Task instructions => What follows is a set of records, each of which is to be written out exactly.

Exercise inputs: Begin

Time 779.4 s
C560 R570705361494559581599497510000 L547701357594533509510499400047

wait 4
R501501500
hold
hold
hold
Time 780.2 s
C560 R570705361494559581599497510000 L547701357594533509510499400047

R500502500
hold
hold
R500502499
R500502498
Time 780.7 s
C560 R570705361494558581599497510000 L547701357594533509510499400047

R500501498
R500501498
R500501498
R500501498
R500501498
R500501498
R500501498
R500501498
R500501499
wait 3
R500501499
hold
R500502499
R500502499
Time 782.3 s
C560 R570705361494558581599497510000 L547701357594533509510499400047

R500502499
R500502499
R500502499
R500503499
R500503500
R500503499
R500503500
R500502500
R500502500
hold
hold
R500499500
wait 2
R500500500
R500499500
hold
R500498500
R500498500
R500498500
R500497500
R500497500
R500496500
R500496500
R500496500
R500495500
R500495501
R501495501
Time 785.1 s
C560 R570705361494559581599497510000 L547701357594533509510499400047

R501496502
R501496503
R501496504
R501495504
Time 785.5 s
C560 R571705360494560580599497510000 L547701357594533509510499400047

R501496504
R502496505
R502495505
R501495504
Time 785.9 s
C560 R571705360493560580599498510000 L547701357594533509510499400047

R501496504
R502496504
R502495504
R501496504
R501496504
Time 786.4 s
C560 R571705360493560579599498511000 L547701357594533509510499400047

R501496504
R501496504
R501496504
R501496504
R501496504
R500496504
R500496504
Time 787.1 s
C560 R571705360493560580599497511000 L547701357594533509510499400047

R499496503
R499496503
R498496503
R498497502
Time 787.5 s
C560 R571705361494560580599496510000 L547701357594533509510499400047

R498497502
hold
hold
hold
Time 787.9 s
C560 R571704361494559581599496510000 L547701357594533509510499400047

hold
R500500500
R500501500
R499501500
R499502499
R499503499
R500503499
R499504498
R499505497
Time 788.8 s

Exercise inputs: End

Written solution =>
Time 779.4 s
C560 R570705361494559581599497510000 L547701357594533509510499400047

wait 4
R501501500
hold
hold
hold
Time 780.2 s
C560 R570705361494559581599497510000 L547701357594533509510499400047

R500502500
hold
hold
R500502499
R500502498
Time 780.7 s
C560 R570705361494558581599497510000 L547701357594533509510499400047

R500501498
R500501498
R500501498
R500501498
R500501498
R500501498
R500501498
R500501498
R500501499
wait 3
R500501499
hold
R500502499
R500502499
Time 782.3 s
C560 R570705361494558581599497510000 L547701357594533509510499400047

R500502499
R500502499
R500502499
R500503499
R500503500
R500503499
R500503500
R500502500
R500502500
hold
hold
R500499500
wait 2
R500500500
R500499500
hold
R500498500
R500498500
R500498500
R500497500
R500497500
R500496500
R500496500
R500496500
R500495500
R500495501
R501495501
Time 785.1 s
C560 R570705361494559581599497510000 L547701357594533509510499400047

R501496502
R501496503
R501496504
R501495504
Time 785.5 s
C560 R571705360494560580599497510000 L547701357594533509510499400047

R501496504
R502496505
R502495505
R501495504
Time 785.9 s
C560 R571705360493560580599498510000 L547701357594533509510499400047

R501496504
R502496504
R502495504
R501496504
R501496504
Time 786.4 s
C560 R571705360493560579599498511000 L547701357594533509510499400047

R501496504
R501496504
R501496504
R501496504
R501496504
R500496504
R500496504
Time 787.1 s
C560 R571705360493560580599497511000 L547701357594533509510499400047

R499496503
R499496503
R498496503
R498497502
Time 787.5 s
C560 R571705361494560580599496510000 L547701357594533509510499400047

R498497502
hold
hold
hold
Time 787.9 s
C560 R571704361494559581599496510000 L547701357594533509510499400047

hold
R500500500
R500501500
R499501500
R499502499
R499503499
R500503499
R499504498
R499505497
Time 788.8 s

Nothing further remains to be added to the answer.